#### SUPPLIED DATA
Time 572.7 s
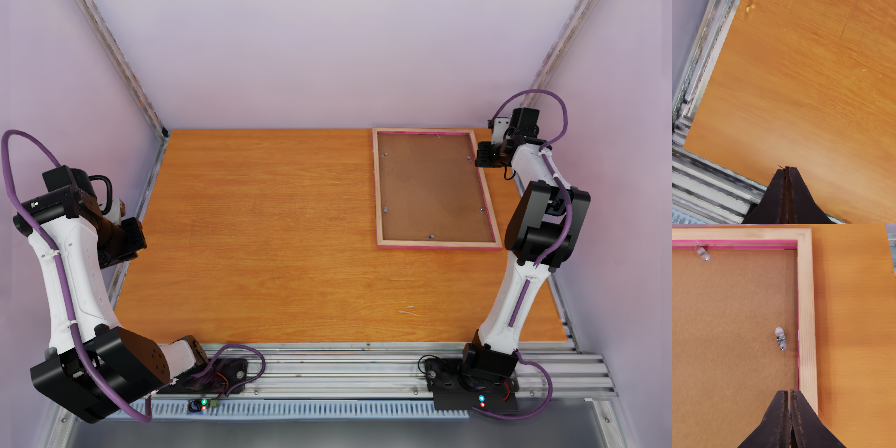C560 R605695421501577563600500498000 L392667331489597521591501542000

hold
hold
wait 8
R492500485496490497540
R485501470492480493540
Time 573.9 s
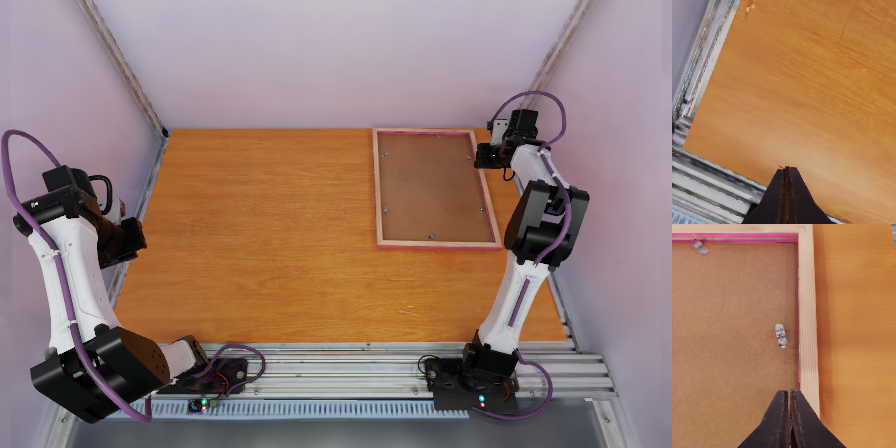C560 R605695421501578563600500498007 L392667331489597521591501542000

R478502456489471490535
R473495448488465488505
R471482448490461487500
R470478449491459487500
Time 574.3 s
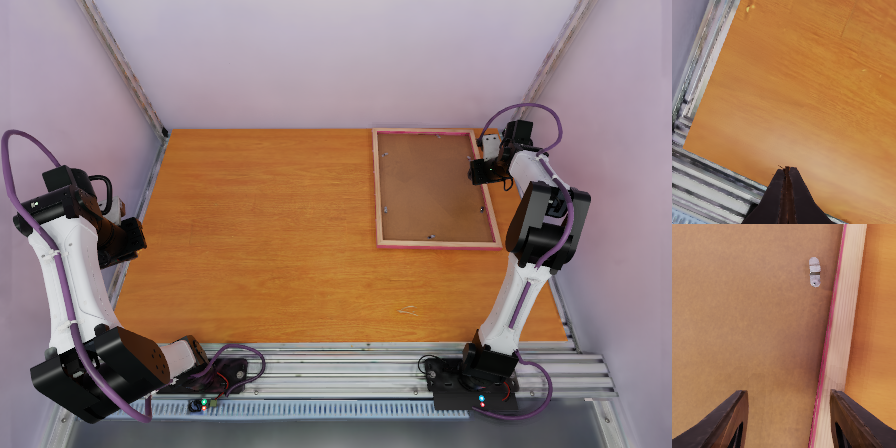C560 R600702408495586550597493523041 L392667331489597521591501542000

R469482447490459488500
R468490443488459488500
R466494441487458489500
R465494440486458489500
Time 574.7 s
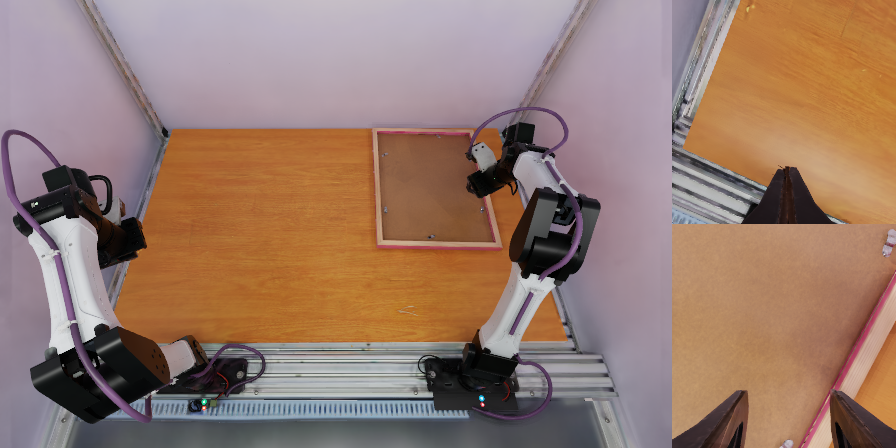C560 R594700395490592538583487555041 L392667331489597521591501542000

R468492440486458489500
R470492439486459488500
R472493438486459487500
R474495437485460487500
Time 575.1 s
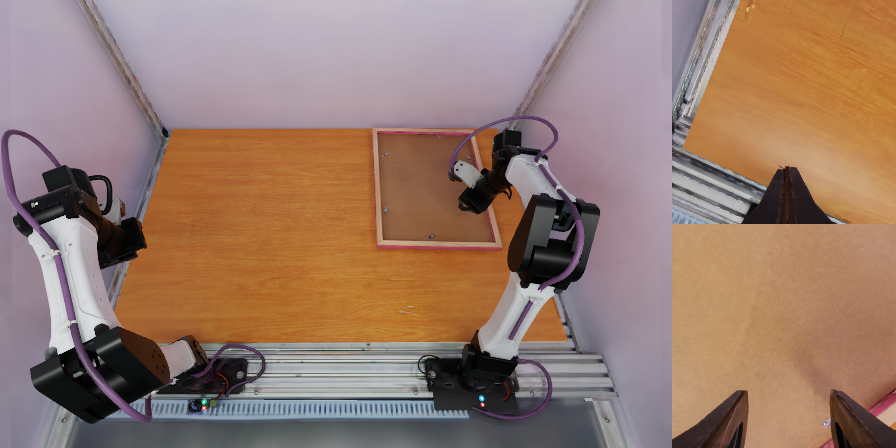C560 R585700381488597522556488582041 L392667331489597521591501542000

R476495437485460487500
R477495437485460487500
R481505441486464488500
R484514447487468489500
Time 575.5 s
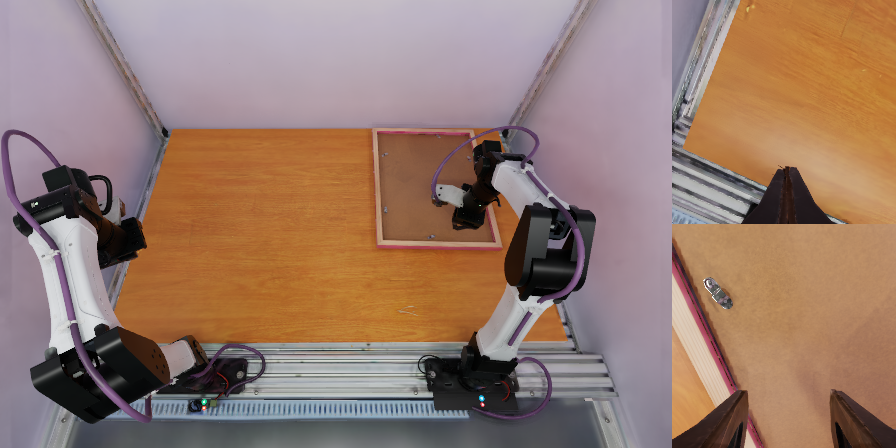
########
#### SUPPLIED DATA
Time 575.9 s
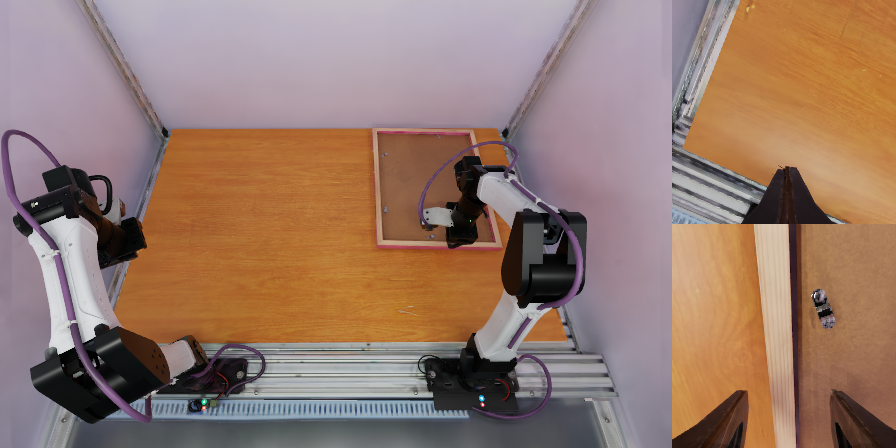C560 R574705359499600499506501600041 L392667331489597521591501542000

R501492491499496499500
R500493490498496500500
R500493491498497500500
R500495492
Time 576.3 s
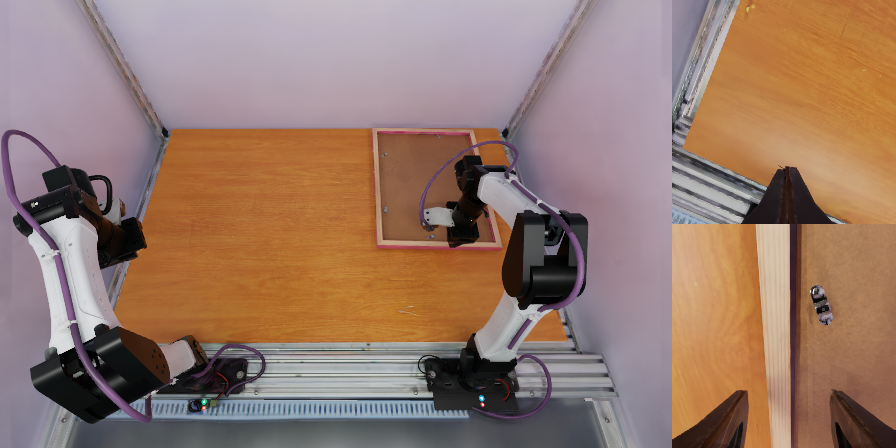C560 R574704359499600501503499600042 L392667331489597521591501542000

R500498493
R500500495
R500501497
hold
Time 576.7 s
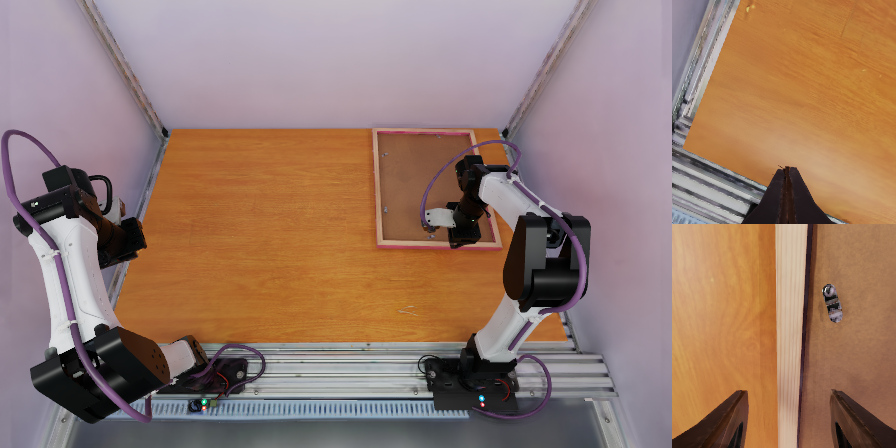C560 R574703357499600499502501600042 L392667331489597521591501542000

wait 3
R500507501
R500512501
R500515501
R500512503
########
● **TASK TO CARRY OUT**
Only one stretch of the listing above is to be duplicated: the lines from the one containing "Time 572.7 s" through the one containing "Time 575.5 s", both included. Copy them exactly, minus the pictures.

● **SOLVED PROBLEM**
Time 572.7 s
C560 R605695421501577563600500498000 L392667331489597521591501542000

hold
hold
wait 8
R492500485496490497540
R485501470492480493540
Time 573.9 s
C560 R605695421501578563600500498007 L392667331489597521591501542000

R478502456489471490535
R473495448488465488505
R471482448490461487500
R470478449491459487500
Time 574.3 s
C560 R600702408495586550597493523041 L392667331489597521591501542000

R469482447490459488500
R468490443488459488500
R466494441487458489500
R465494440486458489500
Time 574.7 s
C560 R594700395490592538583487555041 L392667331489597521591501542000

R468492440486458489500
R470492439486459488500
R472493438486459487500
R474495437485460487500
Time 575.1 s
C560 R585700381488597522556488582041 L392667331489597521591501542000

R476495437485460487500
R477495437485460487500
R481505441486464488500
R484514447487468489500
Time 575.5 s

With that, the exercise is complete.